[JURIST] US Department of Homeland Security (DHS) [official website] Secretary Janet Napolitano [official profile] said Wednesday that the US government will begin to enforce immigration policy more strictly by targeting employers directly [transcript], rather than through continued use of controversial workplace raids. While attending a roundtable discussion [materials] at the Aspen Institute [organization website], a public policy think tank, Napolitano added that she was asking Attorney General Eric Holder [official profile] for assistance with prosecutions. Napolitano said:
There has been a lot of controversy about so-called work-site raids, whether those were effective, whether they were separating families, whether they were placing fear into people and the like. And we really have looked at that issue and said, look, we need to do work site enforcement. You can't just do immigration enforcement at the border.
You have to have interior enforcement to go along with it, and the primary driver of illegal immigration is the labor market, so you have to go after the pull that that market is creating. That means you have to go after employers who are hiring illegal labor.
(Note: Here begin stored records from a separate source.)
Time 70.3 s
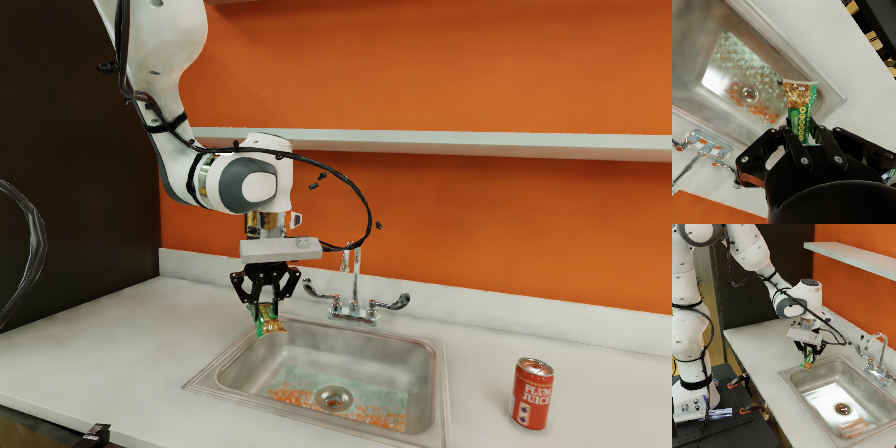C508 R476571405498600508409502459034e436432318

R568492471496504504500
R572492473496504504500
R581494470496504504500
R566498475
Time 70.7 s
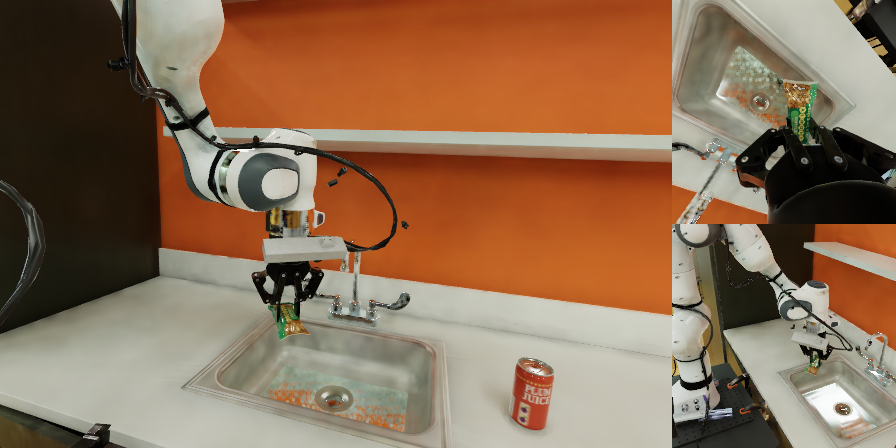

But we really weren't going after employers and we weren't really focused on the time and effort it takes to develop a case, to show that a particular employer was intentionally hiring illegal labor and the law requires us to be able to prove that knowing is knowledge and intent. …
I work with the U.S. Attorney's offices to bring those cases. I've talked a lot with Eric Holder, the AG, about opening the door for the U.S. Attorneys' offices for those cases; and so that is kind of, as we turn this big boat with different emphases, that is one emphasis that we do have.
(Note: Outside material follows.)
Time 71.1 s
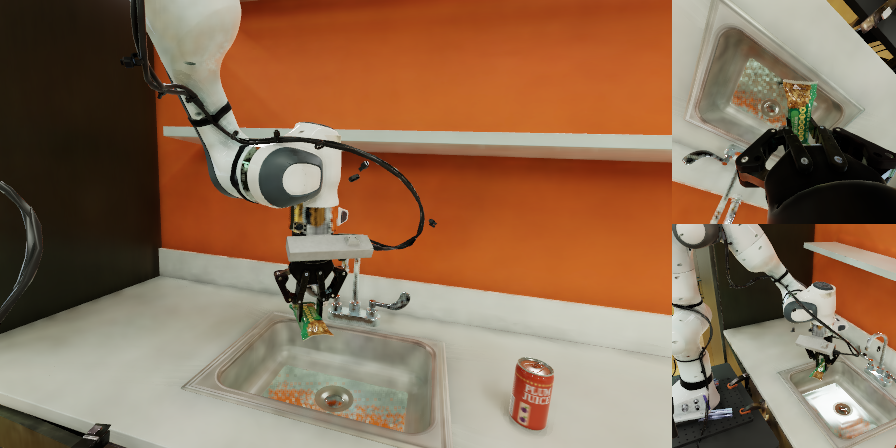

Napolitano's suggestion is in line withthe current administration's proposed overhaul [release] of US immigration policy. Also on Wednesday, Holder vacated [order, PDF; JURIST report] an order [text, PDF] by former attorney general Michael Mukasey [JURIST news archive] that had denied those facing deportation the right to challenge immigration decisions based on ineffective assistance of counsel claims. In February, Napolitano called for a review [JURIST report] of workplace raids conducted by US Immigration and Customs Enforcement (ICE) [official website] officers. ICE has arrested [JURIST report] many non-criminal illegal immigrants in the past year, many of whom were imprisoned [JURIST report]. In April 2008, Seton Hall Law School's Center for Social Justice filed a lawsuit [Star-Ledger report] claiming that warrantless immigration raids violate the US Constitution.